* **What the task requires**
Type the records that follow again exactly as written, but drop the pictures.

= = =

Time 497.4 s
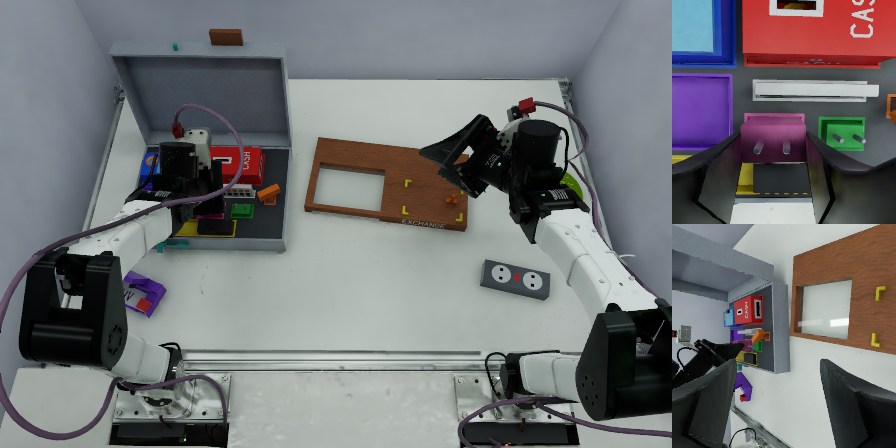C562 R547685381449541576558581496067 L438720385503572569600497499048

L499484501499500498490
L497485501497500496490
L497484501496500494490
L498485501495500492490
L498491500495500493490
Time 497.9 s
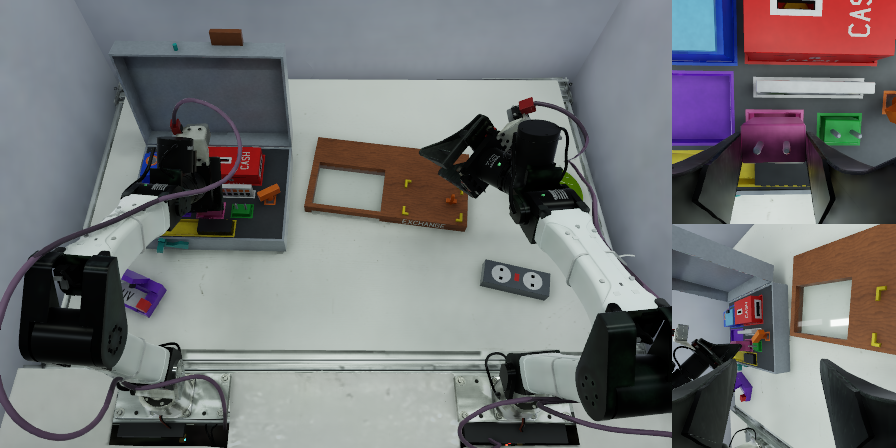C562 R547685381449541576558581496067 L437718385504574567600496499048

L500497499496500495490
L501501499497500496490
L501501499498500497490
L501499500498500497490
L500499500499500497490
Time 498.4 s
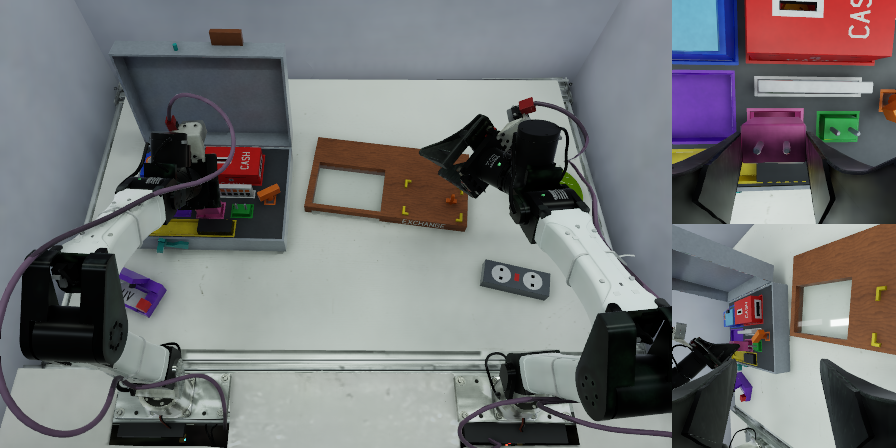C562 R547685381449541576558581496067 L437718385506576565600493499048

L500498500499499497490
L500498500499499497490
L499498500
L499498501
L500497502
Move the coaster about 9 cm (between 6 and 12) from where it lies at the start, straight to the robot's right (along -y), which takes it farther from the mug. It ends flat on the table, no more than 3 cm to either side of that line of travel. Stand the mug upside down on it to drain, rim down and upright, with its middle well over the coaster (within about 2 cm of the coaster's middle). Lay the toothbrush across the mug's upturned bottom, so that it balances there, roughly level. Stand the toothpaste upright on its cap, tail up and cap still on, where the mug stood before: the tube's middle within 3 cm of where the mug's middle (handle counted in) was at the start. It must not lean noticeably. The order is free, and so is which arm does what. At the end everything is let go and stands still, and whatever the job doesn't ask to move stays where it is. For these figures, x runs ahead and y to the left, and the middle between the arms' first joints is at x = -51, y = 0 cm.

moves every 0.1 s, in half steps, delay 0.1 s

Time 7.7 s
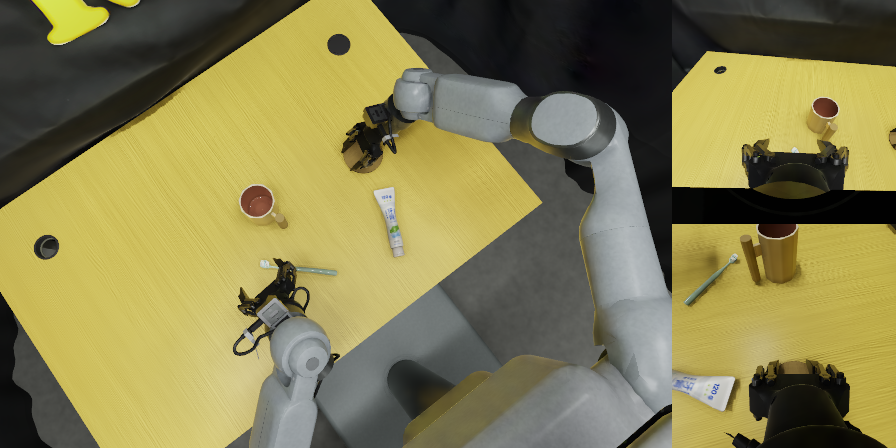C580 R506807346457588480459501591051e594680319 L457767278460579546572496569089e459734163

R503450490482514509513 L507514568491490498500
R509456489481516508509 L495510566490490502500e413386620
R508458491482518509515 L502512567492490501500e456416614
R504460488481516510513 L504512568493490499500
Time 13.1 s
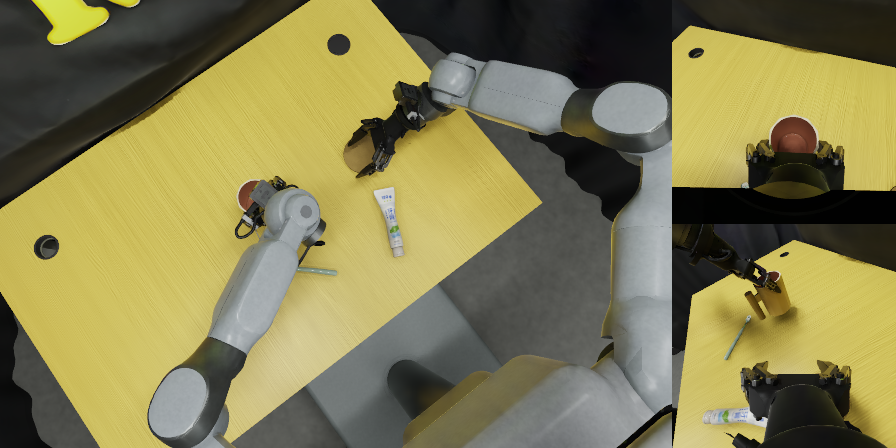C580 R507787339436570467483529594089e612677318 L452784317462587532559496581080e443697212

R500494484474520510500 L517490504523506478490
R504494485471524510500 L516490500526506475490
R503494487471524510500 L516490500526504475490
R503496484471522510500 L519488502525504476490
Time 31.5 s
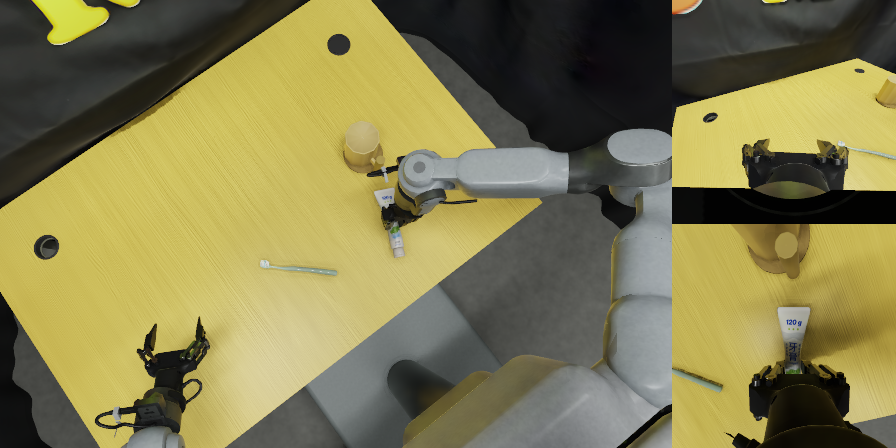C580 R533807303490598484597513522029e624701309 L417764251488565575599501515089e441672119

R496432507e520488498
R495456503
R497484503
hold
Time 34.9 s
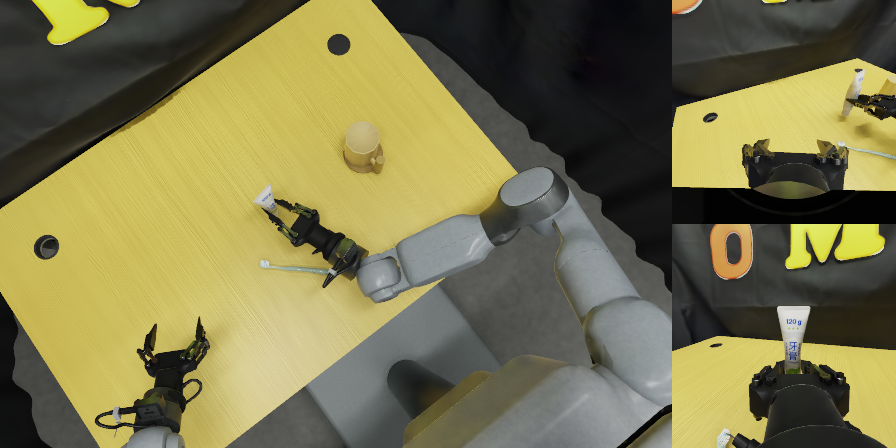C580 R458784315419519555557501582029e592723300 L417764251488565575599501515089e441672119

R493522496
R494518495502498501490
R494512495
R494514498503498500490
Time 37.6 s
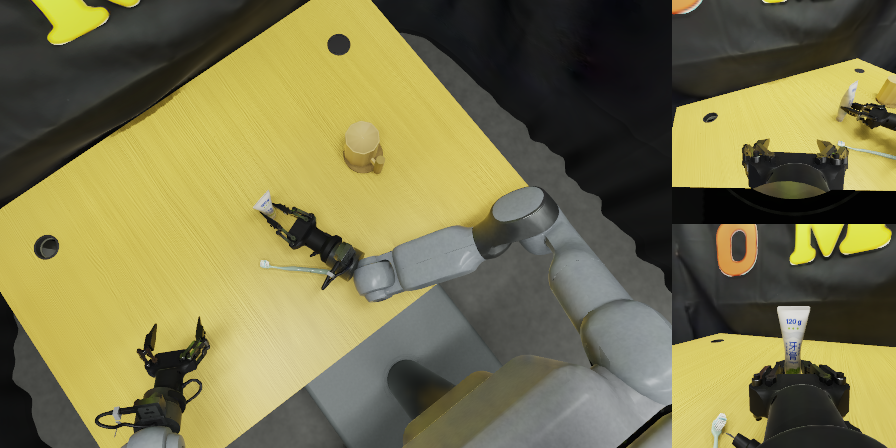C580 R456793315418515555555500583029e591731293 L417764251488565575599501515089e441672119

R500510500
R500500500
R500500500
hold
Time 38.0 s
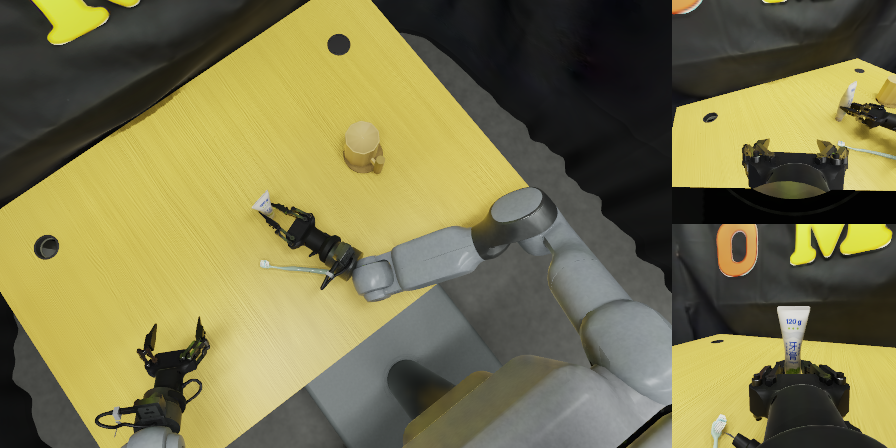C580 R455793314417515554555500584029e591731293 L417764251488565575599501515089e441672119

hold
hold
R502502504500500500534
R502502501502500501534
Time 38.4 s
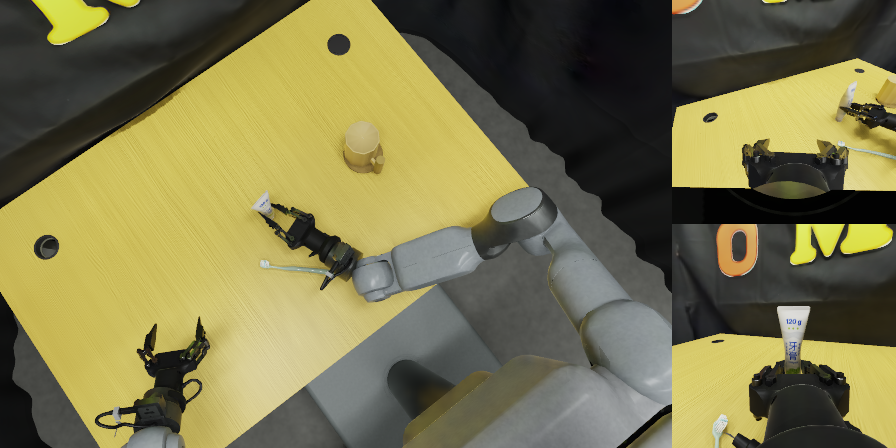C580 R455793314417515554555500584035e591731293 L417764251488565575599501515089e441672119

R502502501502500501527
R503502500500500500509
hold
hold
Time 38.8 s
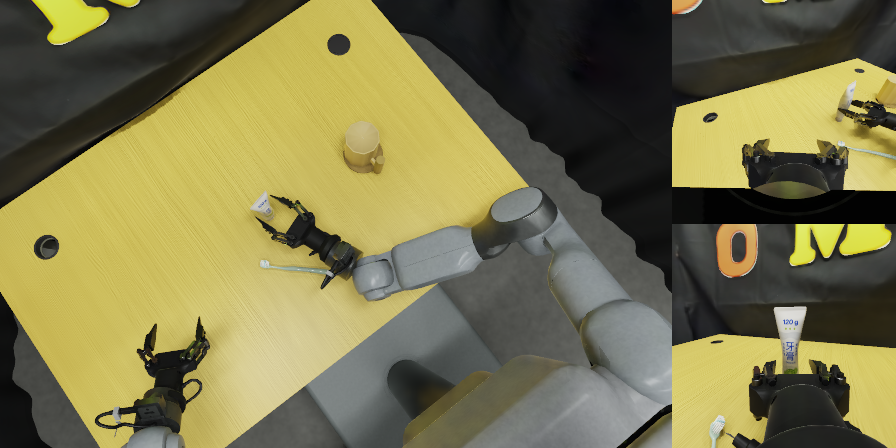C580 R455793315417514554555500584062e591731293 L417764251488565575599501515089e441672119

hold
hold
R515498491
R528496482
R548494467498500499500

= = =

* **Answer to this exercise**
Time 497.4 s
C562 R547685381449541576558581496067 L438720385503572569600497499048

L499484501499500498490
L497485501497500496490
L497484501496500494490
L498485501495500492490
L498491500495500493490
Time 497.9 s
C562 R547685381449541576558581496067 L437718385504574567600496499048

L500497499496500495490
L501501499497500496490
L501501499498500497490
L501499500498500497490
L500499500499500497490
Time 498.4 s
C562 R547685381449541576558581496067 L437718385506576565600493499048

L500498500499499497490
L500498500499499497490
L499498500
L499498501
L500497502
Move the coaster about 9 cm (between 6 and 12) from where it lies at the start, straight to the robot's right (along -y), which takes it farther from the mug. It ends flat on the table, no more than 3 cm to either side of that line of travel. Stand the mug upside down on it to drain, rim down and upright, with its middle well over the coaster (within about 2 cm of the coaster's middle). Lay the toothbrush across the mug's upturned bottom, so that it balances there, roughly level. Stand the toothpaste upright on its cap, tail up and cap still on, where the mug stood before: the tube's middle within 3 cm of where the mug's middle (handle counted in) was at the start. It must not lean noticeably. The order is free, and so is which arm does what. At the end everything is let go and stands still, and whatever the job doesn't ask to move stays where it is. For these figures, x runs ahead and y to the left, and the middle between the arms' first joints is at x = -51, y = 0 cm.

moves every 0.1 s, in half steps, delay 0.1 s

Time 7.7 s
C580 R506807346457588480459501591051e594680319 L457767278460579546572496569089e459734163

R503450490482514509513 L507514568491490498500
R509456489481516508509 L495510566490490502500e413386620
R508458491482518509515 L502512567492490501500e456416614
R504460488481516510513 L504512568493490499500
Time 13.1 s
C580 R507787339436570467483529594089e612677318 L452784317462587532559496581080e443697212

R500494484474520510500 L517490504523506478490
R504494485471524510500 L516490500526506475490
R503494487471524510500 L516490500526504475490
R503496484471522510500 L519488502525504476490
Time 31.5 s
C580 R533807303490598484597513522029e624701309 L417764251488565575599501515089e441672119

R496432507e520488498
R495456503
R497484503
hold
Time 34.9 s
C580 R458784315419519555557501582029e592723300 L417764251488565575599501515089e441672119

R493522496
R494518495502498501490
R494512495
R494514498503498500490
Time 37.6 s
C580 R456793315418515555555500583029e591731293 L417764251488565575599501515089e441672119

R500510500
R500500500
R500500500
hold
Time 38.0 s
C580 R455793314417515554555500584029e591731293 L417764251488565575599501515089e441672119

hold
hold
R502502504500500500534
R502502501502500501534
Time 38.4 s
C580 R455793314417515554555500584035e591731293 L417764251488565575599501515089e441672119

R502502501502500501527
R503502500500500500509
hold
hold
Time 38.8 s
C580 R455793315417514554555500584062e591731293 L417764251488565575599501515089e441672119

hold
hold
R515498491
R528496482
R548494467498500499500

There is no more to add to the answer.